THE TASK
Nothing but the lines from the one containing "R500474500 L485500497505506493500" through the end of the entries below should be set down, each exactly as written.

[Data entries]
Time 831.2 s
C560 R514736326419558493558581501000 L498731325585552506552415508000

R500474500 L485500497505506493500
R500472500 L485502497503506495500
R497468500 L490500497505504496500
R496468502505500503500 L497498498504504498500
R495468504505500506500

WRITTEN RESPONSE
R500474500 L485500497505506493500
R500472500 L485502497503506495500
R497468500 L490500497505504496500
R496468502505500503500 L497498498504504498500
R495468504505500506500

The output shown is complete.